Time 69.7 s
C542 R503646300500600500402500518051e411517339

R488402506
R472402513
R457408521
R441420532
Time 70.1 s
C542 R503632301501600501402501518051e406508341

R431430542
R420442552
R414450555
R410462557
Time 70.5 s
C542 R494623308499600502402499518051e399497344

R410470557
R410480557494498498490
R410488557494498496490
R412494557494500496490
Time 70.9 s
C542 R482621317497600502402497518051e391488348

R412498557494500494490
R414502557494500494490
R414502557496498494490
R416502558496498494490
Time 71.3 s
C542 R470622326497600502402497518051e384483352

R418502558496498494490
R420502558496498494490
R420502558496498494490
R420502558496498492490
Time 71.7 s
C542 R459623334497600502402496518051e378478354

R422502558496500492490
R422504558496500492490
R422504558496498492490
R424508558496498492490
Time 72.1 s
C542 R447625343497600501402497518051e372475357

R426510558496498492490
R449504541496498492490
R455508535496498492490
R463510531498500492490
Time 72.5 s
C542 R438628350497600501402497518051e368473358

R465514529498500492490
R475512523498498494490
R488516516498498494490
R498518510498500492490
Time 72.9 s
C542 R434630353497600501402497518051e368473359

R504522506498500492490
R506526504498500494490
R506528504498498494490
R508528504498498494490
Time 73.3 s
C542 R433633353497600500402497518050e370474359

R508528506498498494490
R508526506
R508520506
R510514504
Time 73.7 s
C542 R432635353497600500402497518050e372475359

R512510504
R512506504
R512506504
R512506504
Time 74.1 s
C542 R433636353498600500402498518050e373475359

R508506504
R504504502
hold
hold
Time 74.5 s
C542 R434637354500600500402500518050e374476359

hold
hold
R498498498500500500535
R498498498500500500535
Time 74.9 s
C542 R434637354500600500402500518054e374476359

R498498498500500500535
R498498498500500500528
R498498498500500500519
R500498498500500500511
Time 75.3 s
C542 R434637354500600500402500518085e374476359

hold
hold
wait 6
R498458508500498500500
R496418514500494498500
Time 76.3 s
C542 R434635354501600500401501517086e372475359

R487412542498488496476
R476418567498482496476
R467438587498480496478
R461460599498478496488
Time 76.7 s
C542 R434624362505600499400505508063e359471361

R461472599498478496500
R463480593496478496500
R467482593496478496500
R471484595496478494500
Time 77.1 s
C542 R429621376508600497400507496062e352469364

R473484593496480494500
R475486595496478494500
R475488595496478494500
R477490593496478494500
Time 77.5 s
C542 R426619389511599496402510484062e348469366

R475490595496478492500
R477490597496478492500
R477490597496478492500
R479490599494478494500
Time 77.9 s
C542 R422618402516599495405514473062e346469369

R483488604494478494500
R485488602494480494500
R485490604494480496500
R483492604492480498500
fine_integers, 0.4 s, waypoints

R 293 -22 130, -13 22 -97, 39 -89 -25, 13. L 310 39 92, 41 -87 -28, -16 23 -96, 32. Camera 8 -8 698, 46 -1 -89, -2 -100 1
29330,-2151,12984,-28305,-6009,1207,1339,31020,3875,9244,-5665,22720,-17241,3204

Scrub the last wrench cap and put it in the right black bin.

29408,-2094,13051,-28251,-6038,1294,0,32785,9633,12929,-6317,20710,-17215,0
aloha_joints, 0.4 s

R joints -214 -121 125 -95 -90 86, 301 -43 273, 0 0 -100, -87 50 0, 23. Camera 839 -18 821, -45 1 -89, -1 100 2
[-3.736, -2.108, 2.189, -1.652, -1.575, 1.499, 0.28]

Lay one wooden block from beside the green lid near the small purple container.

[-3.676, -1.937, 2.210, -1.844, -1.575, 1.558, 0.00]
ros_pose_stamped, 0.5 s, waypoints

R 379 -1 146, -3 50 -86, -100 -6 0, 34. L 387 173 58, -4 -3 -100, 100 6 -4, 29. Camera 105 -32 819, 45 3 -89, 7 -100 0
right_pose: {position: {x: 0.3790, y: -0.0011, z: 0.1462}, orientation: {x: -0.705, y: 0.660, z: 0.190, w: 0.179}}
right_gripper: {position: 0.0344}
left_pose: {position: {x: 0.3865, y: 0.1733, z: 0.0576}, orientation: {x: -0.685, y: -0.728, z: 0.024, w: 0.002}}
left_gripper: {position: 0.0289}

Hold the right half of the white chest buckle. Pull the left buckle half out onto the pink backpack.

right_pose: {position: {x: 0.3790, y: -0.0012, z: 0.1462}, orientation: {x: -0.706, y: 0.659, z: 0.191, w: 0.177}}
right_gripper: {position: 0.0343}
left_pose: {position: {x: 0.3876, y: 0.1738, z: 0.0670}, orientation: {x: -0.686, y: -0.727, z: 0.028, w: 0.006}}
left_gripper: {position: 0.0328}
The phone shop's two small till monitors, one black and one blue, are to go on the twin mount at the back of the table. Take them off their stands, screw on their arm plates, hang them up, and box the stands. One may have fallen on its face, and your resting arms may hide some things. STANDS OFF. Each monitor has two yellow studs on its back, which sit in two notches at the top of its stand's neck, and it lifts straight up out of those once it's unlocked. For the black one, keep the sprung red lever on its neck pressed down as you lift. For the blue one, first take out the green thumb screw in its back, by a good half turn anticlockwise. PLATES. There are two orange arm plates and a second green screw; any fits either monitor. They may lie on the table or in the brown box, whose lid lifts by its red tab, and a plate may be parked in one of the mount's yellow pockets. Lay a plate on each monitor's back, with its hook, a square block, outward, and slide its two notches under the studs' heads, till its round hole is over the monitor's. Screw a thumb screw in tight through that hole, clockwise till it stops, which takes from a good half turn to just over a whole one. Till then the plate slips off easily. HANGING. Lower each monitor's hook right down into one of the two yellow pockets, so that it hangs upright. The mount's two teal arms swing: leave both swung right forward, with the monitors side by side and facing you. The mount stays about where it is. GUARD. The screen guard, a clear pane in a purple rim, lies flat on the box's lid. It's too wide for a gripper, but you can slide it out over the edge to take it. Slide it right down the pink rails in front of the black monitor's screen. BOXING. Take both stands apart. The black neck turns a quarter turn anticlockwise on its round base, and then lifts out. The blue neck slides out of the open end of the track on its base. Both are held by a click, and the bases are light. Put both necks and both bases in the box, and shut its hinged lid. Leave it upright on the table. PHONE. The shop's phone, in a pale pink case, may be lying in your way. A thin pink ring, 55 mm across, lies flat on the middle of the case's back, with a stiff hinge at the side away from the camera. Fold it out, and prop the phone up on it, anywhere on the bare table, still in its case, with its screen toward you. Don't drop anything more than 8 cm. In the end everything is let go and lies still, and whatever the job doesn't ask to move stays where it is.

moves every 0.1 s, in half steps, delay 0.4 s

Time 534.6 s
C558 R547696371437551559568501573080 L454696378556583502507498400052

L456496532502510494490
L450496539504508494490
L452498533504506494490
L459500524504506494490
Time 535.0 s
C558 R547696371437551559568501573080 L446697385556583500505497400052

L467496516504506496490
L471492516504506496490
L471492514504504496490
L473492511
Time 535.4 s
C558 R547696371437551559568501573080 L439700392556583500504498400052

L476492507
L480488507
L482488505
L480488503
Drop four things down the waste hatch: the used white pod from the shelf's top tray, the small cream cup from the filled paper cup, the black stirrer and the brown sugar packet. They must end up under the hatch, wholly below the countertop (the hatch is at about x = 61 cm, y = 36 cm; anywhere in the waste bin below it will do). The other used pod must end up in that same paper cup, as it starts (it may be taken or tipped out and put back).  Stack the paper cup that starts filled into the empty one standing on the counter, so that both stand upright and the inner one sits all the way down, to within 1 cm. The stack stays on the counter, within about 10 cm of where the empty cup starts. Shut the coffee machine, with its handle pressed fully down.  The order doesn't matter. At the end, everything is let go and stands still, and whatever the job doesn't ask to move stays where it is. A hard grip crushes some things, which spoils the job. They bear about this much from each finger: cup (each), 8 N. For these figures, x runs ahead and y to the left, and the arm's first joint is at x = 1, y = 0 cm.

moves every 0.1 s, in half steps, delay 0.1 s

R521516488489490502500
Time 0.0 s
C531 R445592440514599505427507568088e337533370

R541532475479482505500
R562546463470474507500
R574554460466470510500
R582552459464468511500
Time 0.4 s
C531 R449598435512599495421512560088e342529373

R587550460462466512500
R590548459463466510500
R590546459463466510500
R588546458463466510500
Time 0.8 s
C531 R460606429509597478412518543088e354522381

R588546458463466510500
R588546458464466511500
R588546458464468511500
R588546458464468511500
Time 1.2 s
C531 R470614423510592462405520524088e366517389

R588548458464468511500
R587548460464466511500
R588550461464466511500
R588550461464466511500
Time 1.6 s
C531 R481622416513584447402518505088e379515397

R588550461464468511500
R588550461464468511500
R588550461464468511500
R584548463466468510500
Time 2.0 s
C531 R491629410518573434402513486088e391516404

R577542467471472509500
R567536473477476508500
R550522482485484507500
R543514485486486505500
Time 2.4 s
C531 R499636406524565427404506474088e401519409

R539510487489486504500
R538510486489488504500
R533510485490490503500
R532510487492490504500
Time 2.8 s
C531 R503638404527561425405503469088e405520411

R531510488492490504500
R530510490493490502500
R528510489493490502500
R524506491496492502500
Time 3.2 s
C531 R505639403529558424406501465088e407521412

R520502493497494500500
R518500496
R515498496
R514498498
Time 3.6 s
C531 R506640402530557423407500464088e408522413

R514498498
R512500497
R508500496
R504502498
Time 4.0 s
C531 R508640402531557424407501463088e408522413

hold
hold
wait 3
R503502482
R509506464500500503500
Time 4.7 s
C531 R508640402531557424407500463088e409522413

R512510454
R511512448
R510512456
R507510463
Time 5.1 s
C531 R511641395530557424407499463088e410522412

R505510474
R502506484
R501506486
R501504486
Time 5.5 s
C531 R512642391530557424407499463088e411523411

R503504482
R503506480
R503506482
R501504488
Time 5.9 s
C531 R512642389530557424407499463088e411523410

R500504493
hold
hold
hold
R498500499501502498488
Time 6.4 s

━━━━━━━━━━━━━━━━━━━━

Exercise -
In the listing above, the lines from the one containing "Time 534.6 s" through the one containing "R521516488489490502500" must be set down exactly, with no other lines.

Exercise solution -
Time 534.6 s
C558 R547696371437551559568501573080 L454696378556583502507498400052

L456496532502510494490
L450496539504508494490
L452498533504506494490
L459500524504506494490
Time 535.0 s
C558 R547696371437551559568501573080 L446697385556583500505497400052

L467496516504506496490
L471492516504506496490
L471492514504504496490
L473492511
Time 535.4 s
C558 R547696371437551559568501573080 L439700392556583500504498400052

L476492507
L480488507
L482488505
L480488503
Drop four things down the waste hatch: the used white pod from the shelf's top tray, the small cream cup from the filled paper cup, the black stirrer and the brown sugar packet. They must end up under the hatch, wholly below the countertop (the hatch is at about x = 61 cm, y = 36 cm; anywhere in the waste bin below it will do). The other used pod must end up in that same paper cup, as it starts (it may be taken or tipped out and put back).  Stack the paper cup that starts filled into the empty one standing on the counter, so that both stand upright and the inner one sits all the way down, to within 1 cm. The stack stays on the counter, within about 10 cm of where the empty cup starts. Shut the coffee machine, with its handle pressed fully down.  The order doesn't matter. At the end, everything is let go and stands still, and whatever the job doesn't ask to move stays where it is. A hard grip crushes some things, which spoils the job. They bear about this much from each finger: cup (each), 8 N. For these figures, x runs ahead and y to the left, and the arm's first joint is at x = 1, y = 0 cm.

moves every 0.1 s, in half steps, delay 0.1 s

R521516488489490502500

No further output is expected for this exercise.